Given the several thousand business decisions made every day, some are bound to be unsuccessful. Rationally, it makes sense that once we recognize that we’ve made a bad decision, we should take steps to correct the situation by cutting our losses. However, often bad solutions are followed by even more ineffective decisions. Investors purchase more and more shares of a company, even though the stock price keeps on declining. 

Organizers pour large amounts of money into an operation even when it’s apparent that the event will lose money. The tendency of commitment – decisions that continue to support previously unsuccessful courses of action because too much has been invested to quit. 

We are sometimes forced to make a decision as a result of a previous decision. For example, you personally hired to a new employee and you believed she would be an excellent performer in your department. However, initial indications are that she isn’t going to live up to your expectations, and in fact, she even seems to be having a detrimental effect on her colleagues. Should you terminate her? Perhaps she just needs time to adjust, and after all, you invested a lot of time and money in her selection and training. After more time passes, it still seems as though she isn’t working out, but now you even more invested in more in the hope of success and improvement in her. Should you fire her, or wait and see if things improve? 

What if you’ve invested a significant amount of money in a project that has spent its budgeted amount but has yet to prove successful? You are faced with two choices, either accept the loss and end the project or invest more capital into the project in the hope of turning things around. How would you decide? On a more personal level, anyone who has been put on hold while on the telephone, faces escalating commitment. 

Decision makers willingly escalate their commitment to unsuccessful decisions for a number of reasons. 
  • First, failure to support our own previous action openly acknowledges that the initial decision was a mistake, forcing us to “lose face” and reducing our political credibility. We seek self-justification and desire to look good to ourselves and others by proving that we are indeed rational and competent at resolving problems, therefore, we decide to continue even though all indications are that we should stop. 
  • Second, as mentioned under framing effects the way we frame a problem, influences our subsequent decision. The obvious loss of discontinuing a previous course of action biases us to prefer to “take the gamble” in the hopes of gains that may be realized if only we preserve long enough. 
  • Third, decision makers often believe that persistence is necessary and desirable to whether the storm get back on course. After all, traditional wisdom insists that “if at first you don’t succeed, try, try again,” and the future may still prove that our initial decision was correct. 
  • Fourth, as the amount of responsibility felt by the decision maker for the original decisions rises, the likelihood of escalating commitment increases.

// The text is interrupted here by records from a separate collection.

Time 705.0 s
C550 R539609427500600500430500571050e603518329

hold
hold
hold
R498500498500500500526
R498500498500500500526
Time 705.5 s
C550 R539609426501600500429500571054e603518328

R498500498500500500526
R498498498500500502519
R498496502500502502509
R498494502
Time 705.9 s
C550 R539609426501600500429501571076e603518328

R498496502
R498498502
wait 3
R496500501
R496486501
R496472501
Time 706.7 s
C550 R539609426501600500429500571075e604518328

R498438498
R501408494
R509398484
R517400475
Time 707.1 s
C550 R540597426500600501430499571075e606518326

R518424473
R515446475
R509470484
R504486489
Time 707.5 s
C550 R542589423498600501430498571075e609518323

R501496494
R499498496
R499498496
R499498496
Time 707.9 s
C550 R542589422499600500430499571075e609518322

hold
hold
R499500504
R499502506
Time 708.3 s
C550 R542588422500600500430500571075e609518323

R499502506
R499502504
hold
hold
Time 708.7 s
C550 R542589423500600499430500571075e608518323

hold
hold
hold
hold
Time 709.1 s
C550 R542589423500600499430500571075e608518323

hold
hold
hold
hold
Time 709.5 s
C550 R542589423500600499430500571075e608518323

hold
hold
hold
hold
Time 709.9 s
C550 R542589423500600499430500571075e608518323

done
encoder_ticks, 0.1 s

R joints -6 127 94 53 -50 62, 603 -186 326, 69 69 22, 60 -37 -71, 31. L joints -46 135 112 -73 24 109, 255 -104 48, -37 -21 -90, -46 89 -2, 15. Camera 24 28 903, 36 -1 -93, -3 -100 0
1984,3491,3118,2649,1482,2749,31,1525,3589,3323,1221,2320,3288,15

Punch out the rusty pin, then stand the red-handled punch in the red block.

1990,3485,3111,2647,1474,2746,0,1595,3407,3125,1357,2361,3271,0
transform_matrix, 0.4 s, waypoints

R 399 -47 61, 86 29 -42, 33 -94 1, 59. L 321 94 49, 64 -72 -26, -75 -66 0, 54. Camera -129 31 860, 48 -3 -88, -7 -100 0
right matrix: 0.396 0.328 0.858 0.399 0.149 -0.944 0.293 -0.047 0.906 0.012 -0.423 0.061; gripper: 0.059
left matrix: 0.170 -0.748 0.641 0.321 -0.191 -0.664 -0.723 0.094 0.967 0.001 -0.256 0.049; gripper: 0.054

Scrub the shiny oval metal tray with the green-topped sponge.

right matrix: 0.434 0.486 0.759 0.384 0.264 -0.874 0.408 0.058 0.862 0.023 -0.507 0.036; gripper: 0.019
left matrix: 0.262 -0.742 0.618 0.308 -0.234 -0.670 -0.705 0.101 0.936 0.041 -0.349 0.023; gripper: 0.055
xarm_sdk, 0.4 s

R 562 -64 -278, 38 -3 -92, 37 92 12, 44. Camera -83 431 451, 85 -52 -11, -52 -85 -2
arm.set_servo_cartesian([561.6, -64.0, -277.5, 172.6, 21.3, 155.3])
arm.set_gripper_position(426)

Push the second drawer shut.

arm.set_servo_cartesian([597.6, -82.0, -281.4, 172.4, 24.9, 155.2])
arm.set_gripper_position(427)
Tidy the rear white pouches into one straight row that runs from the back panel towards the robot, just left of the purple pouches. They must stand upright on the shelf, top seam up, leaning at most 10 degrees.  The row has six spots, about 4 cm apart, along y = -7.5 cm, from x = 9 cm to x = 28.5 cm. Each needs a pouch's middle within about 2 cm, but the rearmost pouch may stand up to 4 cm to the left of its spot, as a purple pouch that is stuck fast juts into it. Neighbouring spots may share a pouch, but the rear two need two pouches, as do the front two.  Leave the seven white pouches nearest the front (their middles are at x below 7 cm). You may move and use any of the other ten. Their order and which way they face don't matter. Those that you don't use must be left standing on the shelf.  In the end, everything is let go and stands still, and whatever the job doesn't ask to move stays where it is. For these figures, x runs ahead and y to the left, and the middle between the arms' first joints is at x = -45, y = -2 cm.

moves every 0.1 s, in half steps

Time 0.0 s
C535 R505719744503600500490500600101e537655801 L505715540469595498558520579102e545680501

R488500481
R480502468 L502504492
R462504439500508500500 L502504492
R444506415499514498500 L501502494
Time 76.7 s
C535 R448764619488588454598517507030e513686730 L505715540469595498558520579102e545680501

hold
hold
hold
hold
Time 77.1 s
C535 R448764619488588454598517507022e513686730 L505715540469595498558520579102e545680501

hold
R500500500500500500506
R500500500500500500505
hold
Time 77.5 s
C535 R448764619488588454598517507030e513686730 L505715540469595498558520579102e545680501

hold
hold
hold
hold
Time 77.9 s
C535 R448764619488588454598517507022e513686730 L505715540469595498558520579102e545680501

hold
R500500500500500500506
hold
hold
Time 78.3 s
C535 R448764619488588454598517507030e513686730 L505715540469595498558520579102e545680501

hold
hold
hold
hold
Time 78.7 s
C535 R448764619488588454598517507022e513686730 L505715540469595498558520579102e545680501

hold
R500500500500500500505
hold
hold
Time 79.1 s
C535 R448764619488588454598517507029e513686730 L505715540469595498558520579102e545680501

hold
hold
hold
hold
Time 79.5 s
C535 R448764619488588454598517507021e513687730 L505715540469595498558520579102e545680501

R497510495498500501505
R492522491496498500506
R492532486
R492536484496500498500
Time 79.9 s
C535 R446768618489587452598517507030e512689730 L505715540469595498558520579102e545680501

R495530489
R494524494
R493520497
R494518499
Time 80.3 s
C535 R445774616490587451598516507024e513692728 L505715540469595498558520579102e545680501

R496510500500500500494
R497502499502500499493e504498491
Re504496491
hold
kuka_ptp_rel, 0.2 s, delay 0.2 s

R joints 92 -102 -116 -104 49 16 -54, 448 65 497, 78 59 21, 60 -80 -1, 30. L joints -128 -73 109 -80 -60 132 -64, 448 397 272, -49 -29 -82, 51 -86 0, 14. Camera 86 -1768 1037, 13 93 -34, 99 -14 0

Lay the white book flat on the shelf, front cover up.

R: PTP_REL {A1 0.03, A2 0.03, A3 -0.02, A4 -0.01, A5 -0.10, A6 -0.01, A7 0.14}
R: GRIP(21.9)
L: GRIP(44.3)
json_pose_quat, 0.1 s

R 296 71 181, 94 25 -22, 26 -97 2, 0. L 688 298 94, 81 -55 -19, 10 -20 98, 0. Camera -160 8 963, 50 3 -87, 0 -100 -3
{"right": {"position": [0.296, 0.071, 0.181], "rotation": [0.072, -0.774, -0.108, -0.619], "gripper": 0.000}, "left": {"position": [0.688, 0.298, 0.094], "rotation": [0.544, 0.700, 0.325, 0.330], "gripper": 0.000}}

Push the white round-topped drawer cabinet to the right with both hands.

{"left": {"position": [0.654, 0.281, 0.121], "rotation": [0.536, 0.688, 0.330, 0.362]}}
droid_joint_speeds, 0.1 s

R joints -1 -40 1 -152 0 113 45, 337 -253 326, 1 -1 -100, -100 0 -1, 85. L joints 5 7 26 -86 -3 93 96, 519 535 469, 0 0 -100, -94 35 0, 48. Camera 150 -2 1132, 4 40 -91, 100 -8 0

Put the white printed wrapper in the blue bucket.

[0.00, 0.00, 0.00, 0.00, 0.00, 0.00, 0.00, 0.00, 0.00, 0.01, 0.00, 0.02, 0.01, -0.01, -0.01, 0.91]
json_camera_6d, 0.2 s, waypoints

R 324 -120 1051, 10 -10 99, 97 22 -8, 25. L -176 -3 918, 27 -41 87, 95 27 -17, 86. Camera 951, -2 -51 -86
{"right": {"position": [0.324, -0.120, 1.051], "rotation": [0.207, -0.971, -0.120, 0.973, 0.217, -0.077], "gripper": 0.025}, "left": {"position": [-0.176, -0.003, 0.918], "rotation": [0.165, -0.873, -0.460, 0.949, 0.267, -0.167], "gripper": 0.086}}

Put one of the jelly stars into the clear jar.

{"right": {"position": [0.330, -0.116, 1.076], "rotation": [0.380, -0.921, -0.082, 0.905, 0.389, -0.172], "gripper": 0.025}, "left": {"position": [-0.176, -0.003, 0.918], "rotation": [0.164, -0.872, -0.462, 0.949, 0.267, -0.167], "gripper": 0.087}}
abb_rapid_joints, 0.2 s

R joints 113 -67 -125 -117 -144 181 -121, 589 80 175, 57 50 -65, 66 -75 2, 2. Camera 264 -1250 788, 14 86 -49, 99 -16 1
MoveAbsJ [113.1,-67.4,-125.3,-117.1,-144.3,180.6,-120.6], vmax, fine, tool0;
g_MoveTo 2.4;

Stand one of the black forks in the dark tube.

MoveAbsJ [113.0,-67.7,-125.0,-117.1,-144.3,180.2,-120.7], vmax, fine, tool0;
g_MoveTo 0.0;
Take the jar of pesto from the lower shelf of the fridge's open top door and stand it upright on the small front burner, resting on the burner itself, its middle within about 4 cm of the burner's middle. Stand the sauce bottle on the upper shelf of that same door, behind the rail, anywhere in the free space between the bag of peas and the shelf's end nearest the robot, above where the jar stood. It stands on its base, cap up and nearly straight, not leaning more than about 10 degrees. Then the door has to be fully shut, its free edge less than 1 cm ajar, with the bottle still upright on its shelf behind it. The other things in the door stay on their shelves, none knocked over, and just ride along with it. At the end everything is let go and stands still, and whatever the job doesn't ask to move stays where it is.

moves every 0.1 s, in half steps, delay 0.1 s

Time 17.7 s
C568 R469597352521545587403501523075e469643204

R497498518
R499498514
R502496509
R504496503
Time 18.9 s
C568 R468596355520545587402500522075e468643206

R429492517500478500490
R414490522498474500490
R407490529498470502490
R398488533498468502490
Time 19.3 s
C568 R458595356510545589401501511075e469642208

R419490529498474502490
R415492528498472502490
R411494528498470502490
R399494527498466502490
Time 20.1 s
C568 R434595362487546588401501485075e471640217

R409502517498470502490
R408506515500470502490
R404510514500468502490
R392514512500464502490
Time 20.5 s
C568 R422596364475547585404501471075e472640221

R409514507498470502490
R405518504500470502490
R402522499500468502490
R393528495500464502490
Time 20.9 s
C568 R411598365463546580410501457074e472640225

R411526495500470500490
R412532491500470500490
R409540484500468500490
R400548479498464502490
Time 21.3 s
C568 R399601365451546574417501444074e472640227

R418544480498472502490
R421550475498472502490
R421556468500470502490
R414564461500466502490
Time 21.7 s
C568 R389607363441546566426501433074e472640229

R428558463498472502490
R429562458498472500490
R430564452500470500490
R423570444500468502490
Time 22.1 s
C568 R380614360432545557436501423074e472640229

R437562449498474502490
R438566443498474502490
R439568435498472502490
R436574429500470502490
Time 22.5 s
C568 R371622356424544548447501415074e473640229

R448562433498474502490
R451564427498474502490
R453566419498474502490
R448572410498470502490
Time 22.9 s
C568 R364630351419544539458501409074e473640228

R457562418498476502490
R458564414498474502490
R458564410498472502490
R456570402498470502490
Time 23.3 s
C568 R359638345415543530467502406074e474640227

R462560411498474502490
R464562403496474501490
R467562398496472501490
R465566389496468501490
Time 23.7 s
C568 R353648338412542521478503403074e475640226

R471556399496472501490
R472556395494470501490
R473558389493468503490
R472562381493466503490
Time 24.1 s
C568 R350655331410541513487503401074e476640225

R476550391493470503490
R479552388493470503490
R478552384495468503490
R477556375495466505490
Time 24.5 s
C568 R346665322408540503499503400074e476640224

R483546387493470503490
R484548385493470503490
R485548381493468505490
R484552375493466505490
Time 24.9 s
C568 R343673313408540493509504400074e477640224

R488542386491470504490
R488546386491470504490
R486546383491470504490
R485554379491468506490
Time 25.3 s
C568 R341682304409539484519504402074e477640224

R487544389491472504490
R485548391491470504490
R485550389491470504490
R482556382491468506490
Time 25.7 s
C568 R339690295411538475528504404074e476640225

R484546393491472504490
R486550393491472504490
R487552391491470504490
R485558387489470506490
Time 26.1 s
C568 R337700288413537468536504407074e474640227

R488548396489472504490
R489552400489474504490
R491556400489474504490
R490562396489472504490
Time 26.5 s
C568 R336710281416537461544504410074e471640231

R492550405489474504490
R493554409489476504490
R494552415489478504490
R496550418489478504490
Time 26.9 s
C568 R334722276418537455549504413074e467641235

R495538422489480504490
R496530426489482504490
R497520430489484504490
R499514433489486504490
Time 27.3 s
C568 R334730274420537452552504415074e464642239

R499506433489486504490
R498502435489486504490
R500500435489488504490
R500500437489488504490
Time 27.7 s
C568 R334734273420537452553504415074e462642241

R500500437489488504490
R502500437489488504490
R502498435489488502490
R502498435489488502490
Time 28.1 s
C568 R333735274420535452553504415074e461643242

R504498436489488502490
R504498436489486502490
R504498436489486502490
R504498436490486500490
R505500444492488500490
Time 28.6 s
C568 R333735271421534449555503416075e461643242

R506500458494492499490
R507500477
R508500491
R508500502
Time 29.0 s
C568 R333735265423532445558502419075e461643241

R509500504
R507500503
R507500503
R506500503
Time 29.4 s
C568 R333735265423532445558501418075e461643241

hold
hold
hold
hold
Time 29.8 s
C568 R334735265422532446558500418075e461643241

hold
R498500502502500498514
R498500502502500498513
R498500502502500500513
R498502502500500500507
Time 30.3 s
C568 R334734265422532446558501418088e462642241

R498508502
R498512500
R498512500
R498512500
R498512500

When we feel personally responsible for making the first decision, negative feedback about what we did biases us by limiting our objectivity and changing how we view and evaluate alternatives. So, if you are the one who decided to hire a new employee, you are not only less likely to fire her, but you are also more likely to distort your perceptions of her work performance and abilities in her favor. 
Corrective Procedures 
  • Take multiple perspectives. 
  • Consider arguments from others, especially from those who were not involved in the initial decision. 
  • Be aware of why we are committing ourselves to a further course of action. 
  • Anticipate a possible withdrawal beforehand and factor the cost or retreat into our thinking. 
  • Explicitly share responsibility with others. 
  • Set limits in advance and stick to them. Select others who were not involved with the initial decision to make the new decision.